The district court relied in particular on a 2005 district court decision from Connecticut, Malin v. XL Capital Ltd. (DC Conn 2005, Civil No. 3:03cv2001 (PCD)). Initially, the appeals panel stated that the Malin court “correctly noted that the fact that the price rebounded does not, at the pleading stage, negate the plaintiff’s showing of loss causation.” The Malin court reasoned that determining why a stock’s price rebounded after an initial drop requires the court to consider factual issues of competing theories of causation which were not suitable for resolution on a motion to dismiss.”
Differing with the Malin court, however, the 2nd Circuit rejected the notion that under Dura, a rebound in stock price three months after the close of a class period negated an inference of economic loss. Initially, the appeals panel noted that the Dura holding “by its own terms, was quite limited,” and did not alter the traditional out-of-pocket measure for damages. Rather, stated the appellate court, Dura “merely clarified that a securities fraud plaintiff who purchased stock at an inflated purchase price must still prove that she suffered an economic loss, and that that loss was proximately caused by defendant’s misrepresentation.” In this case, the lead plaintiff “alleged something more than the mere fact that it purchased NEP shares at an inflated price; specifically, it alleges that the price of NEP stock dropped after the alleged fraud became known.”
The district court’s result would also be inconsistent, stated the court, with the PSLRA’s bounce-back damage provision, which refines the traditional measure by capping recovery based on the mean price over the look-back period.

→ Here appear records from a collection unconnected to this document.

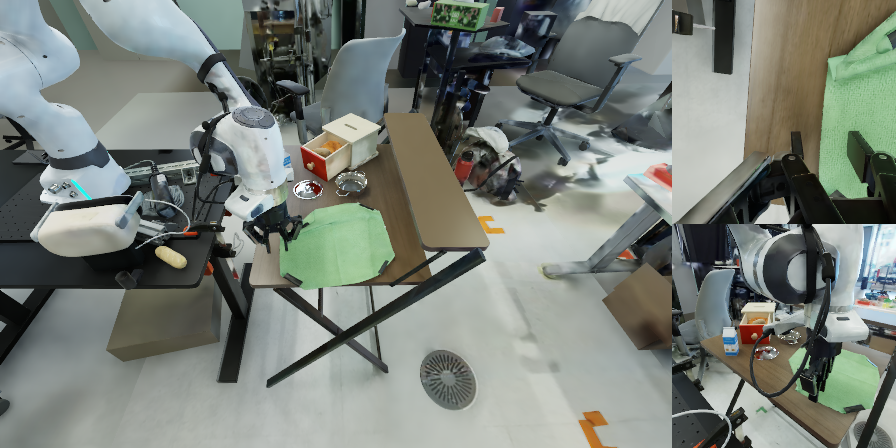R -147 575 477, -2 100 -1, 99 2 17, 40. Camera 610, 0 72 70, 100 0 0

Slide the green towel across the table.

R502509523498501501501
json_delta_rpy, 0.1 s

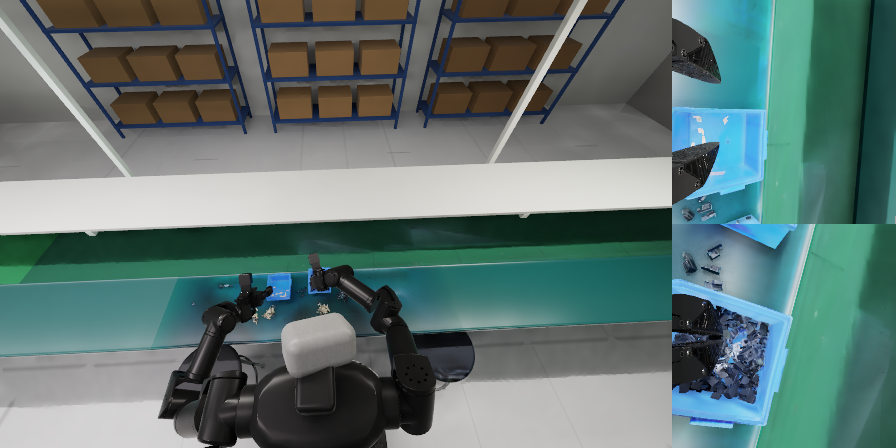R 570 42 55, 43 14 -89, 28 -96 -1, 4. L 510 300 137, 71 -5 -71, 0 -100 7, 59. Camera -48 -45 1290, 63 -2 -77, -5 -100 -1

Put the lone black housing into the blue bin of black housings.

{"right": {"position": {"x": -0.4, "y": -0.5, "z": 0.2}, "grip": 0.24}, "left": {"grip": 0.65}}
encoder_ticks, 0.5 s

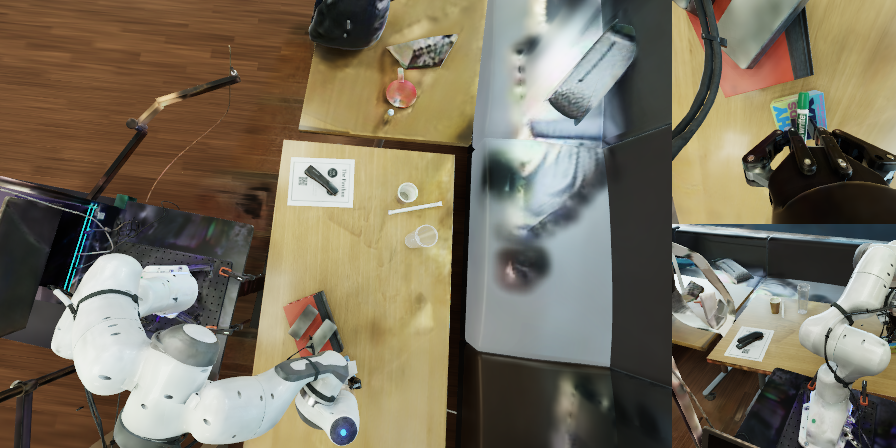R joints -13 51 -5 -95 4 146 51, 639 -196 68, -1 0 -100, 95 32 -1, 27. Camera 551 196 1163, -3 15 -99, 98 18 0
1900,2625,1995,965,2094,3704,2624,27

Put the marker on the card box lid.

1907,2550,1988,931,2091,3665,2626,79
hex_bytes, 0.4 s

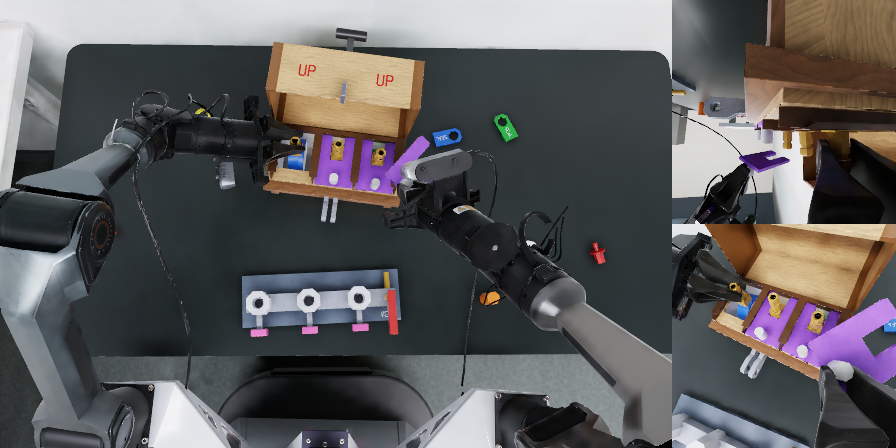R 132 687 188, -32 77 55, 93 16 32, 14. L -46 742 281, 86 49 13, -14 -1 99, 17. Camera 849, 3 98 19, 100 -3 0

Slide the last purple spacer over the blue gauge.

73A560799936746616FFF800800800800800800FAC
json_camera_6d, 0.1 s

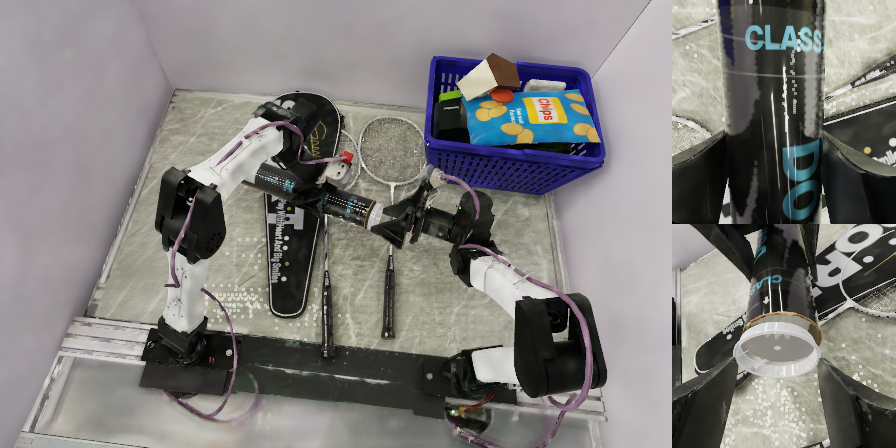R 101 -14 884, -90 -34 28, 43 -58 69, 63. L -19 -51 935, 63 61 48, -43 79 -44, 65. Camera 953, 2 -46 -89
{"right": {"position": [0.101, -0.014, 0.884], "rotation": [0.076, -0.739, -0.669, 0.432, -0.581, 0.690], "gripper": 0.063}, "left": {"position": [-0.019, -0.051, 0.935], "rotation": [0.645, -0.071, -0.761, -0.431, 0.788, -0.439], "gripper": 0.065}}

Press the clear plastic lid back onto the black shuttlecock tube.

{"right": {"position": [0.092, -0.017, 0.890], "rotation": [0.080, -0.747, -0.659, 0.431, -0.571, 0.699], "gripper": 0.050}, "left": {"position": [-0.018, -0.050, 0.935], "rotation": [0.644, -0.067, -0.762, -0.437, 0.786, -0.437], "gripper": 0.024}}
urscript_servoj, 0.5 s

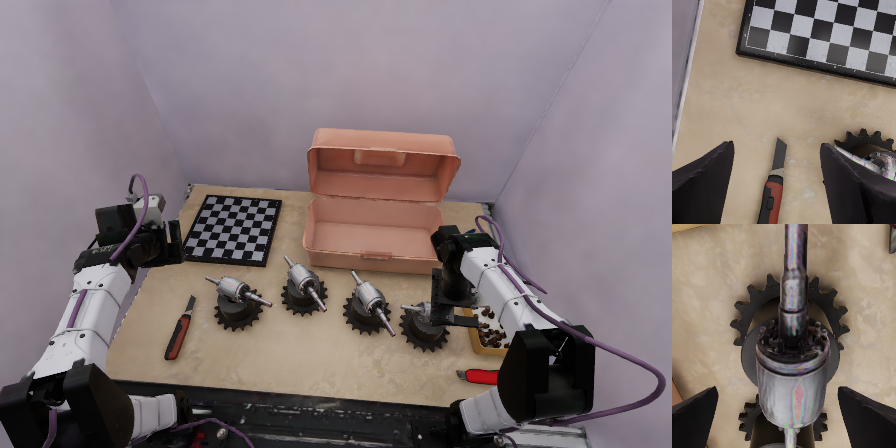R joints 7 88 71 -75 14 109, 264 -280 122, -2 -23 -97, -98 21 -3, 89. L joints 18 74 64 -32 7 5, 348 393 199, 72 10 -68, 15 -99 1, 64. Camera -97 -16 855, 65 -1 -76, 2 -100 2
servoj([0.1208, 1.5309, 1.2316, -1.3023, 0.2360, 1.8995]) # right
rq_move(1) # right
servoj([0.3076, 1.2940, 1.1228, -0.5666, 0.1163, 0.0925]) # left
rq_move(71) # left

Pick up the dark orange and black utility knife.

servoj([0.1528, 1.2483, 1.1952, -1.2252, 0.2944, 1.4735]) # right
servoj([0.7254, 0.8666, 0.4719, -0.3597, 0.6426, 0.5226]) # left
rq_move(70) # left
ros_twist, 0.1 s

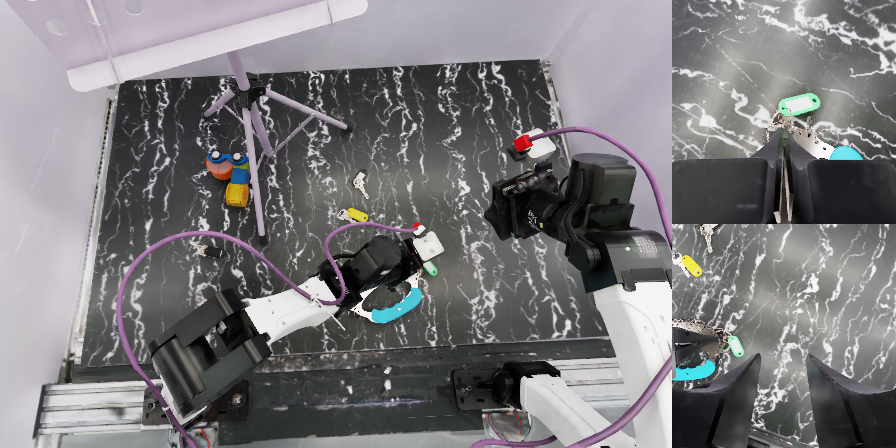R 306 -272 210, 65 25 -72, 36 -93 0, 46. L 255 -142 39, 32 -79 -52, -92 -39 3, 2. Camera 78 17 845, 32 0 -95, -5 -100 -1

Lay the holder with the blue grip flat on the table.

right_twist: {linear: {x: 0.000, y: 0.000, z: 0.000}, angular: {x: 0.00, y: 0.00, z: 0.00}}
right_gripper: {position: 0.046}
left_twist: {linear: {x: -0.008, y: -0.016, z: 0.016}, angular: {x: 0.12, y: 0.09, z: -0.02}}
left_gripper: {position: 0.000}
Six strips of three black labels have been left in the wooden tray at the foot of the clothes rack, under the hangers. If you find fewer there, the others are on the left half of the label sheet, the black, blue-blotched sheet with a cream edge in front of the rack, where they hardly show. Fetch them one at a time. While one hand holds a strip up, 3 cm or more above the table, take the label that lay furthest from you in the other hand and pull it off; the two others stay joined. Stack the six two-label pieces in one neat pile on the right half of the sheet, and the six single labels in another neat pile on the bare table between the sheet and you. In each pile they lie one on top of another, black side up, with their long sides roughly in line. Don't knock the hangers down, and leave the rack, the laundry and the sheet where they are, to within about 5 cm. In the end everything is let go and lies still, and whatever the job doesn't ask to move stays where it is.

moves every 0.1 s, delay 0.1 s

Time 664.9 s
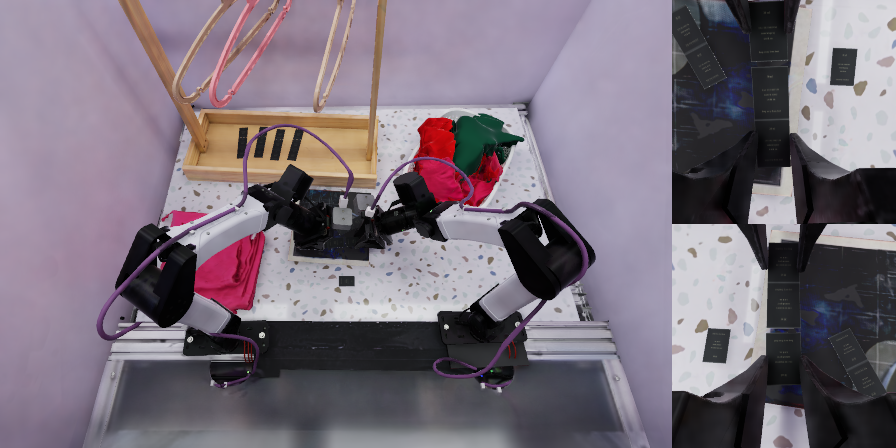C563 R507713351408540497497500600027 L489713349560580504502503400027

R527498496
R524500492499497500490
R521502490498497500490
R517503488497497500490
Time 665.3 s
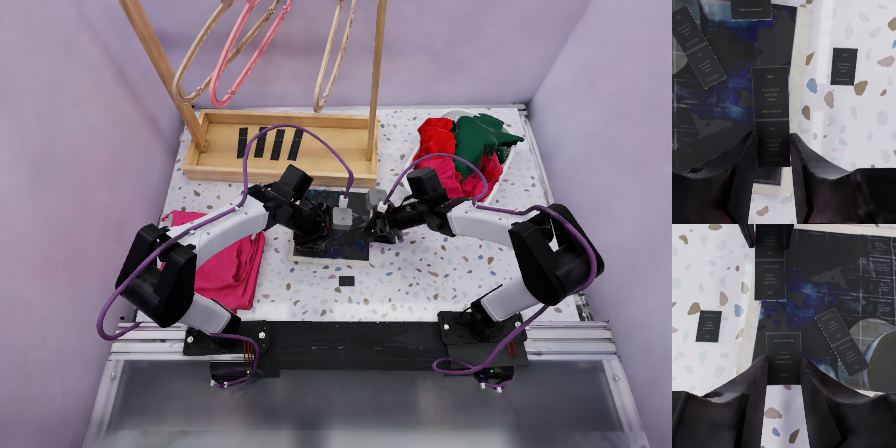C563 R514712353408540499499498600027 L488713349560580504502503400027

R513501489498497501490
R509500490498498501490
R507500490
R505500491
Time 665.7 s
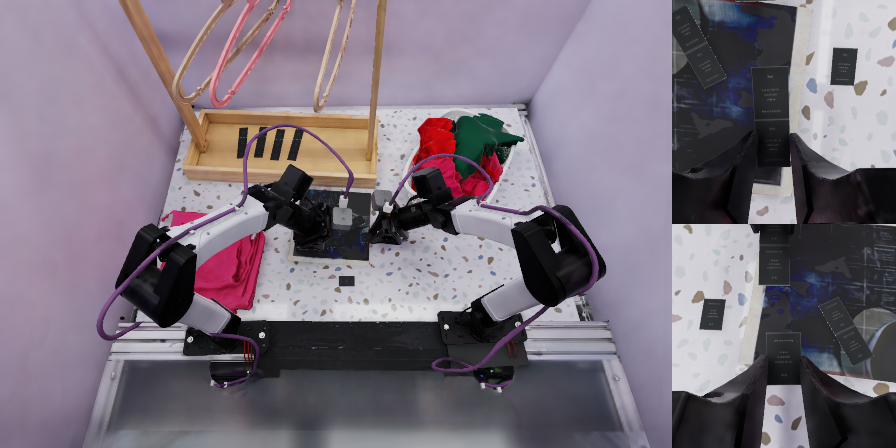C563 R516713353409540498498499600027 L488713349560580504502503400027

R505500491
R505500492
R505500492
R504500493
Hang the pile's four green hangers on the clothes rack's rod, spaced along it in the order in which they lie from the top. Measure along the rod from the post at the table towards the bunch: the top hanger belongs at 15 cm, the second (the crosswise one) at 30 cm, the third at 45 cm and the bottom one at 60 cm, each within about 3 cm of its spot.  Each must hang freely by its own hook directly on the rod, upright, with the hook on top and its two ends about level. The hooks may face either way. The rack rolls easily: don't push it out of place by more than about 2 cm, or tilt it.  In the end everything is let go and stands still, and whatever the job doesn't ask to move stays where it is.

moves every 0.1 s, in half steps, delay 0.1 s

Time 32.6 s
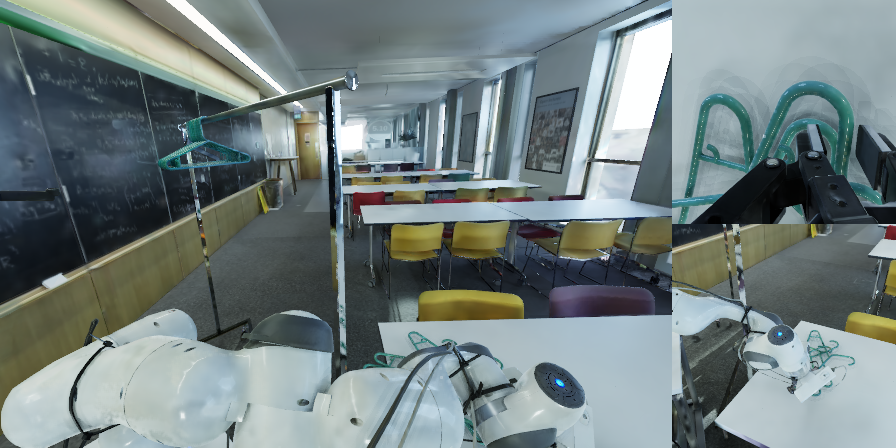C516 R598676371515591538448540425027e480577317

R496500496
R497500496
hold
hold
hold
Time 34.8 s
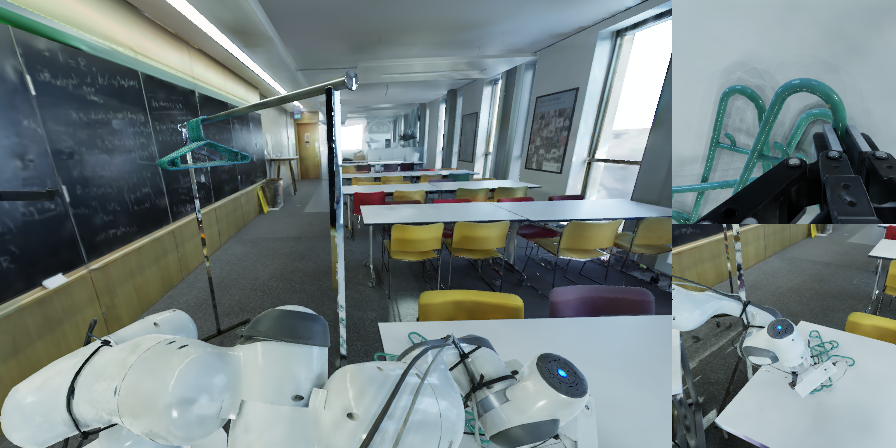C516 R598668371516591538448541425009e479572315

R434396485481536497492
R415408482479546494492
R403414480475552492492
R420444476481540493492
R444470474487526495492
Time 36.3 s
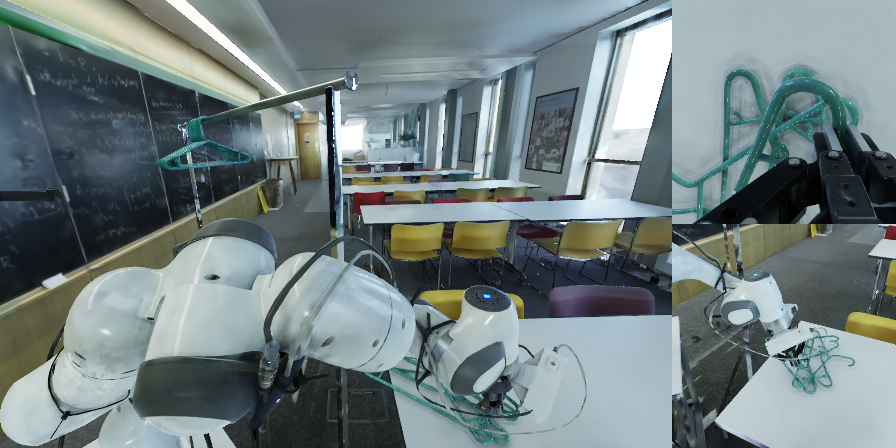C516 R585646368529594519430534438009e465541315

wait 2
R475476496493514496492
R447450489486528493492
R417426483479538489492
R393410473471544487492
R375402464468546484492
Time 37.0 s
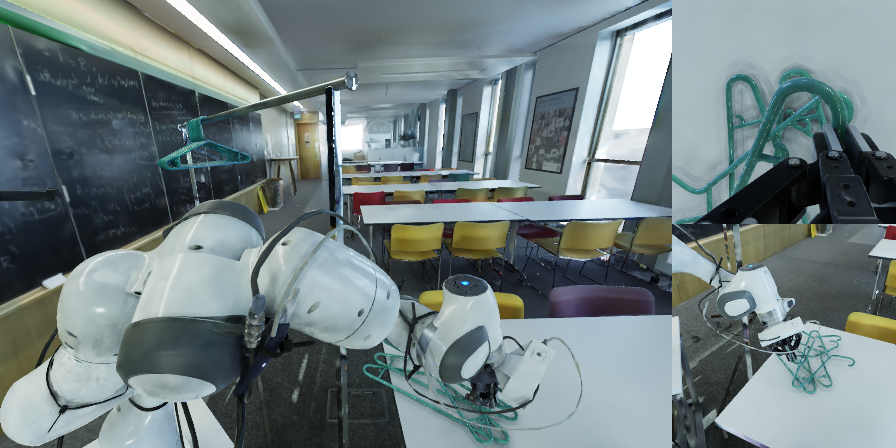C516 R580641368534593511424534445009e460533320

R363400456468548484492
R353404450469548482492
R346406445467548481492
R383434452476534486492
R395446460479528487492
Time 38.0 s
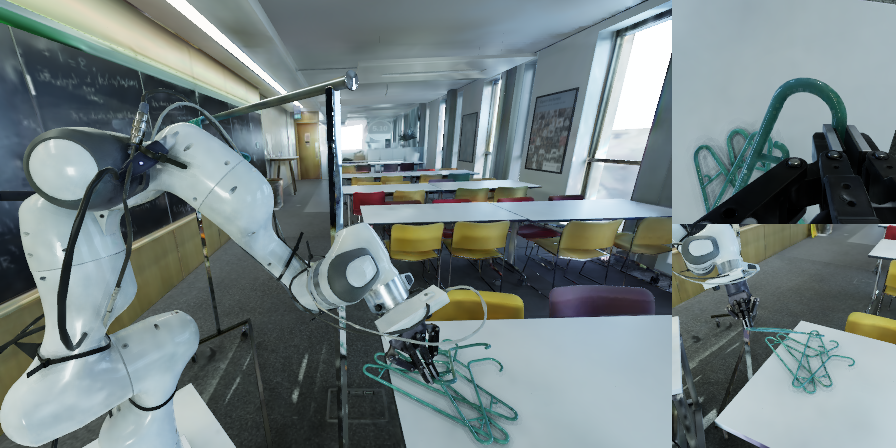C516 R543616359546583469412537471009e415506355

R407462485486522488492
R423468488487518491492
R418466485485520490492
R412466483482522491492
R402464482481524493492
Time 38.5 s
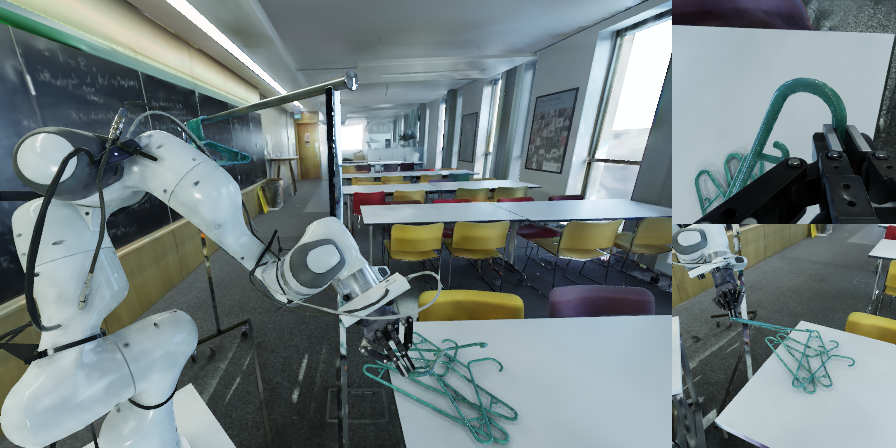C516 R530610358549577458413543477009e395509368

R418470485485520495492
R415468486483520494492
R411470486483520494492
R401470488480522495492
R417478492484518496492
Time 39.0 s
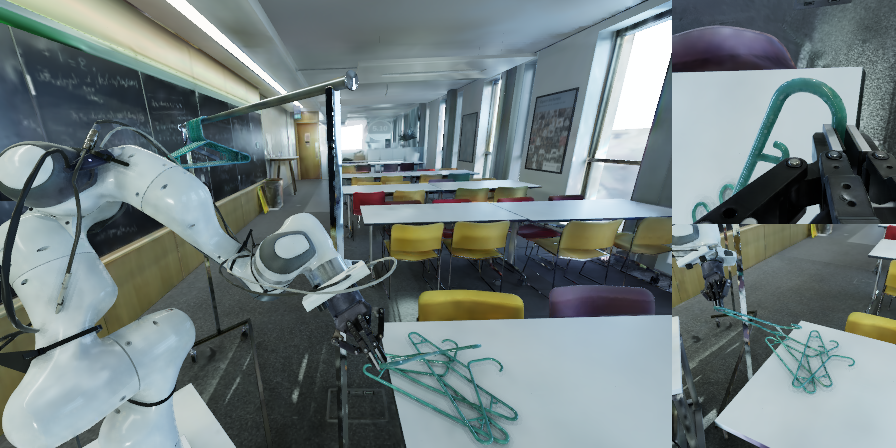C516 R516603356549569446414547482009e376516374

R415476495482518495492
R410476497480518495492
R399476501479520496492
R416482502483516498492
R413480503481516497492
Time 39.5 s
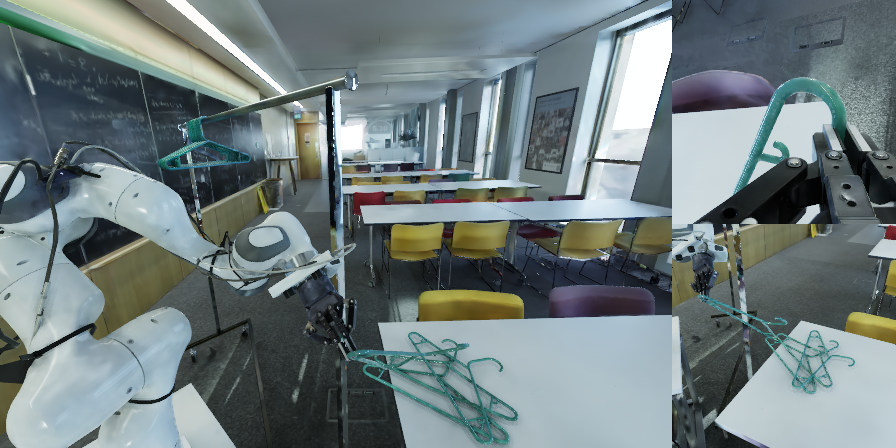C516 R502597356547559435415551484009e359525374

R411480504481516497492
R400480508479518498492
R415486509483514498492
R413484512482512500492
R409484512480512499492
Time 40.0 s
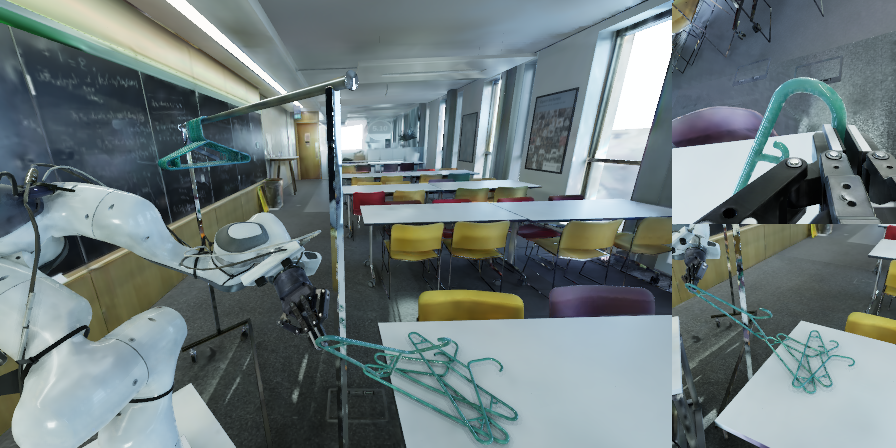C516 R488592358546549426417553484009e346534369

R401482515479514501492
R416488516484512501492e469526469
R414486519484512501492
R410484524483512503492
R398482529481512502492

As described by the 2nd Circuit, Congress believed that calculating damages based on the date corrective information is disclosed “may substantially overestimate plaintiff’s actual damages." The statute was intended to limit damages to those losses caused by the fraud and not by other market forces. “Aside from imposing the `bounce back’ cap on recoverable damages, Congress did not otherwise disturb the traditional out-of-pocket method for calculating damages in the PSLRA,” concluded the 2nd Circuit.
The panel explained that “a share of stock that has regained its value after a period of decline is not functionally equivalent to an inflated share that has never lost value,” because “it is improper to offset gains that the plaintiff recovers after the fraud becomes known against losses caused by the revelation of the fraud if the stock recovers value for completely unrelated reasons.” As described by the 2nd Circuit, this analysis takes two snapshots of the plaintiff’s economic situation and equates them without taking into account anything that happened in between. This approach assumes that if there are any intervening losses, they can be offset by intervening gains.
At this stage in the litigation, the panel was unable to determine whether the price rebounds represented the market’s reaction to the disclosure of the fraud or if they represented unrelated gains resulting from some other fact, condition, or event. The panel accordingly concluded that the recovery did not negate the inference that the investor suffered an economic loss.
The court found that it did not need to resolve what it described as an open question after Dura, whether plaintiffs must satisfy the “short and plain statement of the claim” standard under Federal Rule of Civil Procedure Rule 8(a)(2) or the more stringent heightened pleading requirements of Rule 9(b) in pleading economic loss. Because the court found that the price fluctuations in this case would not rebut an inference of economic loss under either standard, it was “unnecessary to resolve this issue at this time.”